5 Biotechs Awaiting FDA Decisions in January 2018
From 1997 through 2013, there was an average of 27 novel drugs approved in the U.S. per year. This year, 46 drugs were approved by the U.S. Food and Drug Administration (FDA). That makes 2017 the second-best year for FDA approvals since 1996, when the agency approved 53 novel drugs.
Here are five companies looking at possible drug approvals in January 2018.
Headquartered in Salt Lake City, a panel will vote on Jan. 10, 2018 whether to recommend Tlando, previously called LPCN 1021, for approval. Tlando is an oral testosterone proposed as testosterone replacement therapy in adult males with hypogonadism. In June 2016, the FDA turned down the company’s application for the drug, citing inadequacies with its dosing algorithm for the proposed label. After addressing the issues, Lipocine resubmitted the application in August 2017. Based on the committee recommendation, a final decision will be made by May 8, 2018.
Based in Hayward, Calif., Aradigm is expecting the Antimicrobial Drugs Advisory Committee of the FDA to review its application for Linhaliq to treat non-cystic fibrosis bronchiectasis (NCFBE) patients with chronic lung infections with Pseudomonas aeruginosa on Jan. 11. The PDUFA date is Jan. 26, 2018.
“FDA informed us, upon acceptance of our NDA, that they were planning an Advisory Committee for Linhaliq,” said Igor Gonda, Aradigm’s president and chief executive officer in a statement. “At that time, we began preparing for this meeting together with a team of external key opinion leaders in the fields of chronic lung infections and U.S. drug regulations. We welcome the opportunity to discuss publicly our Linhaliq clinical study results with the Advisory Committee in January. Our ultimate goal is to bring a much-needed therapeutic treatment to NCFBE patients, a population with a high unmet medical need.”

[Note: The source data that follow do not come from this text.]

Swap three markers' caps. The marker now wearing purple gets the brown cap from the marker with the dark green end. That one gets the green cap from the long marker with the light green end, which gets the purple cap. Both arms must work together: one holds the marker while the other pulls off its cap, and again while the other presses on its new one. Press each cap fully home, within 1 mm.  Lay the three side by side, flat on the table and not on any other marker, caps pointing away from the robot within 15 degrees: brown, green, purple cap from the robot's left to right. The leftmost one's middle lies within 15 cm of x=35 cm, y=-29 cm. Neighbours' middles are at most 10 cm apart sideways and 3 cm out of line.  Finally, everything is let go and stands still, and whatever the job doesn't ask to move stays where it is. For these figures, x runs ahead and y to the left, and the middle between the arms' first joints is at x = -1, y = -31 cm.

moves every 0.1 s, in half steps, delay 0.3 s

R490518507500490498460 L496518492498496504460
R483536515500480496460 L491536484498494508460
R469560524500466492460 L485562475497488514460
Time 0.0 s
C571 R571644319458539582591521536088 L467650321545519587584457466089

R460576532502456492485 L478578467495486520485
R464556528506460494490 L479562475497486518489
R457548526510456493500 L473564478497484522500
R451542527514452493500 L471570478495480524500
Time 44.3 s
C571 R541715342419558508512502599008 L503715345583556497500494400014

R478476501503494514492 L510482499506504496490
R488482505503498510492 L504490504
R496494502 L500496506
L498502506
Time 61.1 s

Located in New York City, Synergy’s supplemental New Drug Application (NDA) for Trulance is awaiting a decision on Jan. 24. The drug has already been approved by the FDA for adults with chronic idiopathic constipation. The supplemental application is for adults with irritable bowel syndrome with constipation. The drug went on the market in March 2017 and in the first nine months of 2017 brought in $7.42 million in sales.
Headquartered in Saint-Genis-Pouilly, France, the company is waiting for an FDA decision on Jan. 26 on Lutathera for gastroenteropancreatic neuroendocrine tumors. The agency rejected the initial application in December 2016, requesting new subgroup data, a safety update, and revisions to the originally submitted data. The drug was approved in Europe in September 2017.
Located in Rockville, Maryland, Sucampo was recently acquired by UK-based Mallinckrodt for $1.2 billion. Sucampo’s supplemental New Drug Application for Amitiza in children six to 17 years of age with pediatric functional constipation will be reviewed by the FDA on Jan. 28. The drug is already approved for adults with chronic idiopathic constipation (CIC) in adults, irritable bowel syndrome with constipation (IB S-C) in adult women, and opioid-induced constipation (OIC) in adults with chronic non-cancer related pain.